Carotid-cavernous aneurysms account for between 1.9% and 9.0% of intracranial aneurysms. Entirely intercavernous aneurysms are believed to have a relatively benign course, with cranial nerve findings or headache being the usual initial symptomatology; however, subarachnoid hemorrhage or carotid-cavernous fistula formation can result from rupture. Over the past 15 years endovascular parent artery occlusion has essentially replaced surgical carotid occlusion as the treatment of choice. The authors describe a series of 39 consecutive patients at the University of Virginia Health Sciences Center who underwent endovascular treatment of a carotid-cavernous aneurysm. Aggressive invasive hemodynamic monitoring and maintenance of a state of normo- to mild hypervolemia in the asymptomatic patient was used throughout the periprocedural period. Rapid institution of hypervolemic-hypertensive therapy can reverse early neurological deficits related to hypoperfusion in these patients. Only one individual managed with this protocol developed neurological deficits not reversible with hypertensive-hypervolemic therapy. Heparin therapy was administered for 48 hours after occlusion, with patients receiving subsequent aspirin therapy for 6 months to combat distal embolism secondary to thrombosis. Long-term complications were not seen in patients receiving aneurysm trapping; however, two individuals with proximal carotid occlusion developed late optic neuropathy and one had recurrent transient ischemic attacks that ceased with supraclinoidal carotid clipping.
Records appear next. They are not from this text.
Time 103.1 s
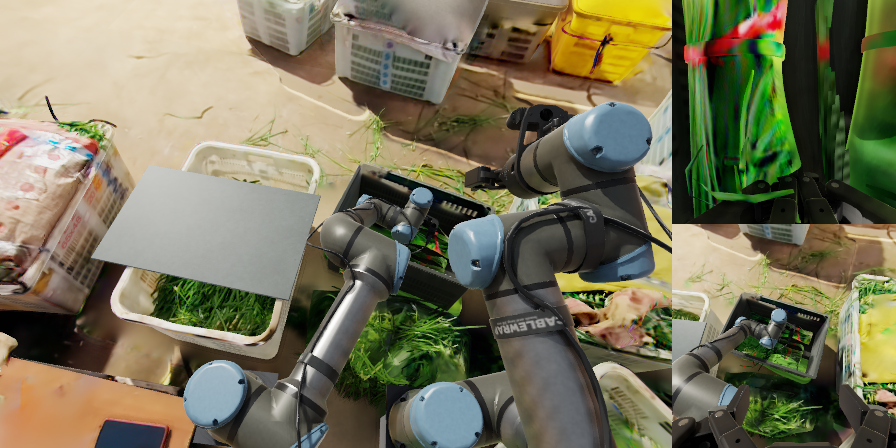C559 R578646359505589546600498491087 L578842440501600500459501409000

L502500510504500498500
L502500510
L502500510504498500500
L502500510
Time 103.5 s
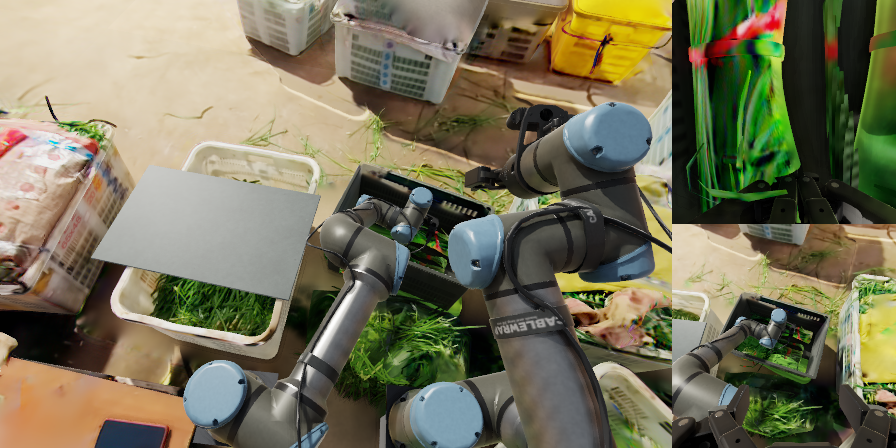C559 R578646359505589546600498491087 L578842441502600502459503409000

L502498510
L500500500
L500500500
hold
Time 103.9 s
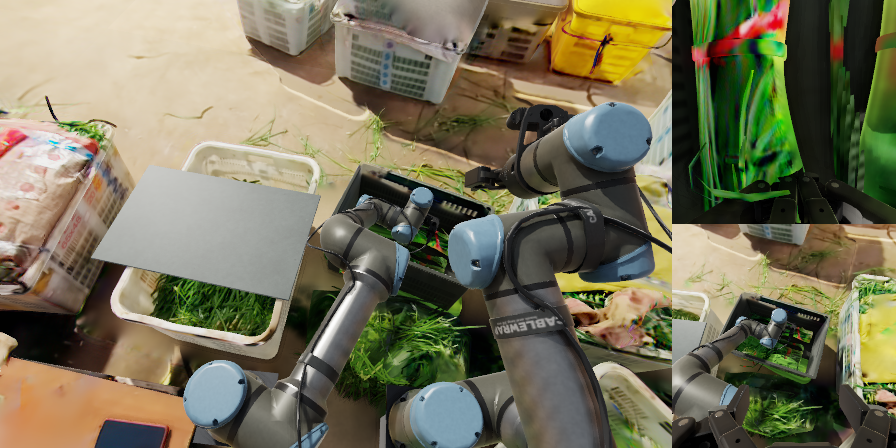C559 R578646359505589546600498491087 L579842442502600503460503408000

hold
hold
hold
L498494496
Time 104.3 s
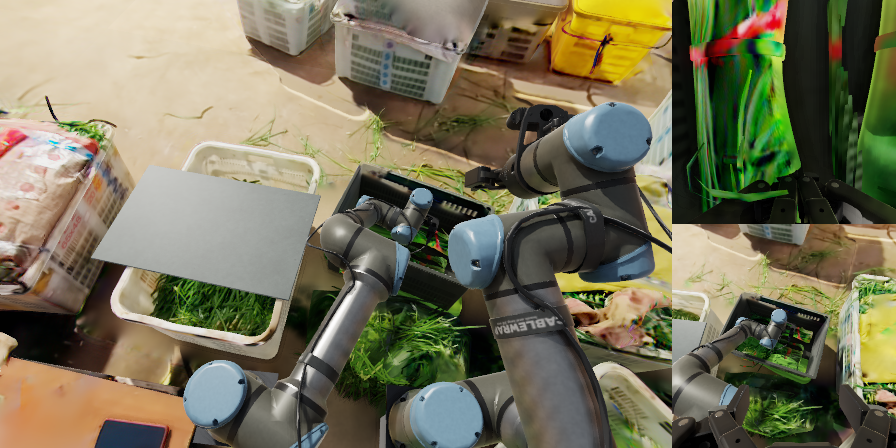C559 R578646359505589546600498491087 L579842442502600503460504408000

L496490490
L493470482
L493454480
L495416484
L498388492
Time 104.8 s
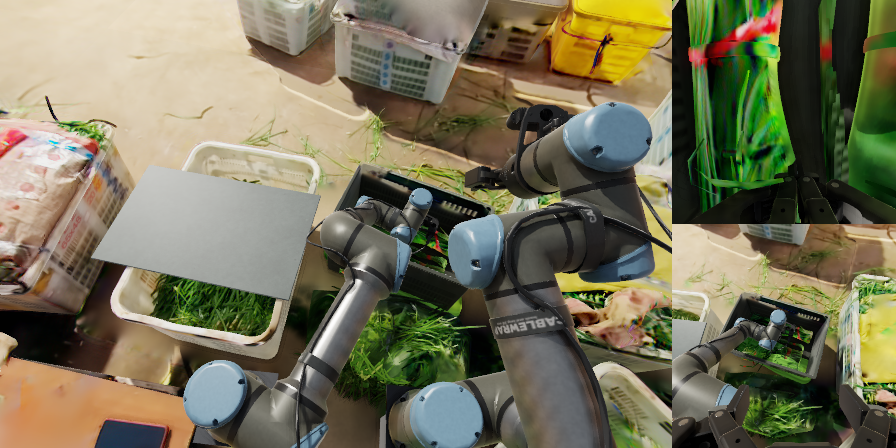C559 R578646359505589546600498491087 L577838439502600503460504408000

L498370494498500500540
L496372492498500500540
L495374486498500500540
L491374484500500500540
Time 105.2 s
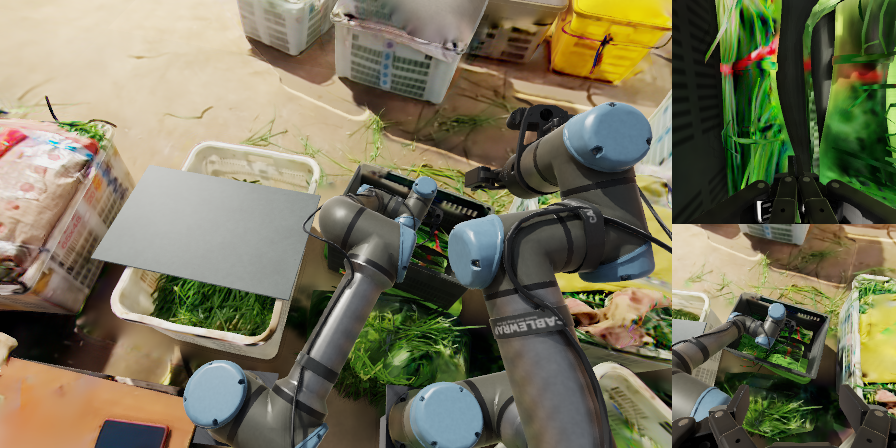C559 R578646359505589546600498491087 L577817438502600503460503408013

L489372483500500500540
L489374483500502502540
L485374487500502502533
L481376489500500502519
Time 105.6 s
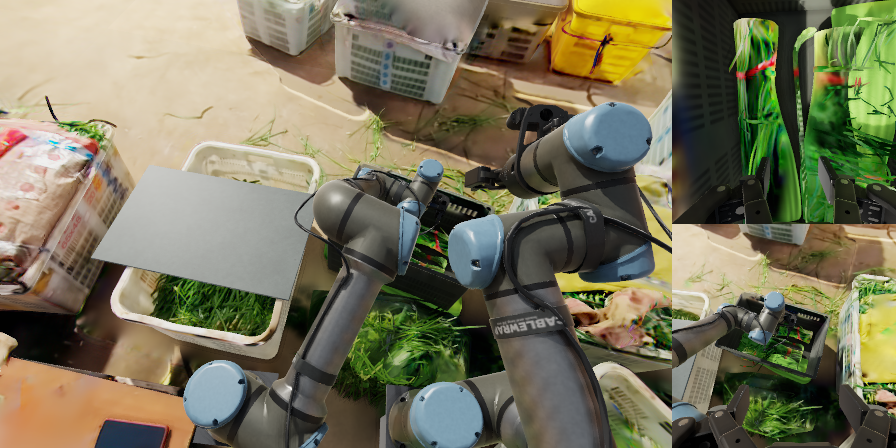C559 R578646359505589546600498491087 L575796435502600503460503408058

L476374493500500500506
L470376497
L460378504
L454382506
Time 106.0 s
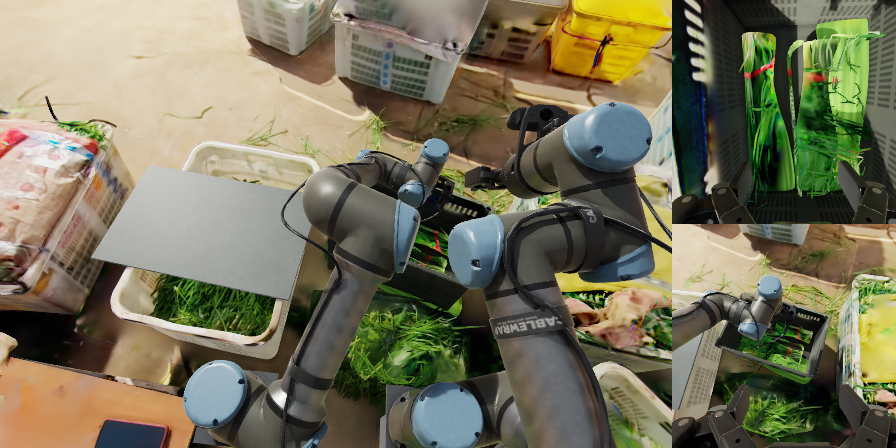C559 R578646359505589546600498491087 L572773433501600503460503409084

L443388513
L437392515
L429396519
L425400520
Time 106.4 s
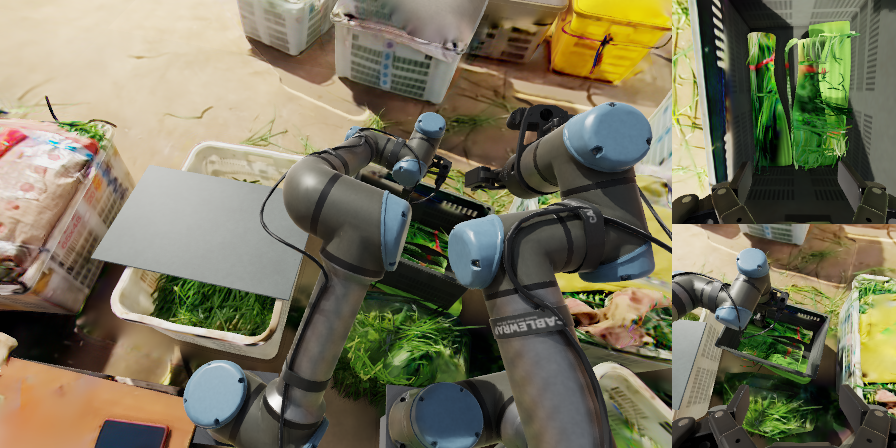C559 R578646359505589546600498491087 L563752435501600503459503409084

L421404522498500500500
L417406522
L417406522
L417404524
颈内动脉海绵窦段动脉瘤占颅内动脉瘤的1.9%至9.0%。完全位于海绵窦内的动脉瘤被认为病程相对良性,通常最初的症状为脑神经症状或头痛;然而,破裂可导致蛛网膜下腔出血或形成颈内动脉海绵窦瘘。在过去15年中,血管内闭塞载瘤动脉已基本取代外科颈内动脉闭塞术成为首选治疗方法。作者描述了弗吉尼亚大学健康科学中心连续39例接受颈内动脉海绵窦段动脉瘤血管内治疗的患者。在整个围手术期,对无症状患者进行积极的有创血流动力学监测并维持正常至轻度高血容量状态。快速实施高血容量-高血压治疗可逆转这些患者因灌注不足导致的早期神经功能缺损。采用该方案治疗的患者中只有1例出现了高血压-高血容量治疗无法逆转的神经功能缺损。闭塞后给予肝素治疗48小时,随后患者接受6个月的阿司匹林治疗以对抗血栓形成继发的远端栓塞。接受动脉瘤夹闭术的患者未出现长期并发症;然而,2例近端颈内动脉闭塞的患者出现了晚期视神经病变,1例出现复发性短暂性脑缺血发作,经鞍上颈内动脉夹闭术后发作停止。